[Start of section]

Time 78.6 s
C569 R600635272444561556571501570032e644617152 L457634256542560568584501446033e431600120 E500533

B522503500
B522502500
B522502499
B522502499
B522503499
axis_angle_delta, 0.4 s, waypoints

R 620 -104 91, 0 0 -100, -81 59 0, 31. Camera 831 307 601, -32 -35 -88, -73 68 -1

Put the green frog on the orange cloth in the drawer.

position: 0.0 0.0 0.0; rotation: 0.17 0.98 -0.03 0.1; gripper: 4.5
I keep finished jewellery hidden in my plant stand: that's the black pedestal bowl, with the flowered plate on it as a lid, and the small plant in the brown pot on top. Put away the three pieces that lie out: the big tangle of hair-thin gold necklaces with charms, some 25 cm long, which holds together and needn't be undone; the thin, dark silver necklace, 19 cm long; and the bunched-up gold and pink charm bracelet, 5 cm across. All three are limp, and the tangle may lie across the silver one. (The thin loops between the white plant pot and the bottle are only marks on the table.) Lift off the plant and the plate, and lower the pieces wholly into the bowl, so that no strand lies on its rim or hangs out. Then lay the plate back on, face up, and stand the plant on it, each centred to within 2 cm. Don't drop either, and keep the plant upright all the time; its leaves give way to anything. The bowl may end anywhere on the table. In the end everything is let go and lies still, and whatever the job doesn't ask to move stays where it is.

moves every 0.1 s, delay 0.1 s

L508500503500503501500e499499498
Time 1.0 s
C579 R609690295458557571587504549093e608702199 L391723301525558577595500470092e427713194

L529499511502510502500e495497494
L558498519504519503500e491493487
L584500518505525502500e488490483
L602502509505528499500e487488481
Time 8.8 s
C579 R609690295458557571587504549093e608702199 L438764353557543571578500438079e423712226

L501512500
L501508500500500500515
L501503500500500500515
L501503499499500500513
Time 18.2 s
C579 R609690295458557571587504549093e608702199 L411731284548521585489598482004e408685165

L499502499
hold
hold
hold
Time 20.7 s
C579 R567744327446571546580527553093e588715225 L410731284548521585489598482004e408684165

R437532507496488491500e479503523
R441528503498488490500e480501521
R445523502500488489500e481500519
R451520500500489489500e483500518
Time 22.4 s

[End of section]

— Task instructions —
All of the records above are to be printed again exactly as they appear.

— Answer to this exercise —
Time 78.6 s
C569 R600635272444561556571501570032e644617152 L457634256542560568584501446033e431600120 E500533

B522503500
B522502500
B522502499
B522502499
B522503499
axis_angle_delta, 0.4 s, waypoints

R 620 -104 91, 0 0 -100, -81 59 0, 31. Camera 831 307 601, -32 -35 -88, -73 68 -1

Put the green frog on the orange cloth in the drawer.

position: 0.0 0.0 0.0; rotation: 0.17 0.98 -0.03 0.1; gripper: 4.5
I keep finished jewellery hidden in my plant stand: that's the black pedestal bowl, with the flowered plate on it as a lid, and the small plant in the brown pot on top. Put away the three pieces that lie out: the big tangle of hair-thin gold necklaces with charms, some 25 cm long, which holds together and needn't be undone; the thin, dark silver necklace, 19 cm long; and the bunched-up gold and pink charm bracelet, 5 cm across. All three are limp, and the tangle may lie across the silver one. (The thin loops between the white plant pot and the bottle are only marks on the table.) Lift off the plant and the plate, and lower the pieces wholly into the bowl, so that no strand lies on its rim or hangs out. Then lay the plate back on, face up, and stand the plant on it, each centred to within 2 cm. Don't drop either, and keep the plant upright all the time; its leaves give way to anything. The bowl may end anywhere on the table. In the end everything is let go and lies still, and whatever the job doesn't ask to move stays where it is.

moves every 0.1 s, delay 0.1 s

L508500503500503501500e499499498
Time 1.0 s
C579 R609690295458557571587504549093e608702199 L391723301525558577595500470092e427713194

L529499511502510502500e495497494
L558498519504519503500e491493487
L584500518505525502500e488490483
L602502509505528499500e487488481
Time 8.8 s
C579 R609690295458557571587504549093e608702199 L438764353557543571578500438079e423712226

L501512500
L501508500500500500515
L501503500500500500515
L501503499499500500513
Time 18.2 s
C579 R609690295458557571587504549093e608702199 L411731284548521585489598482004e408685165

L499502499
hold
hold
hold
Time 20.7 s
C579 R567744327446571546580527553093e588715225 L410731284548521585489598482004e408684165

R437532507496488491500e479503523
R441528503498488490500e480501521
R445523502500488489500e481500519
R451520500500489489500e483500518
Time 22.4 s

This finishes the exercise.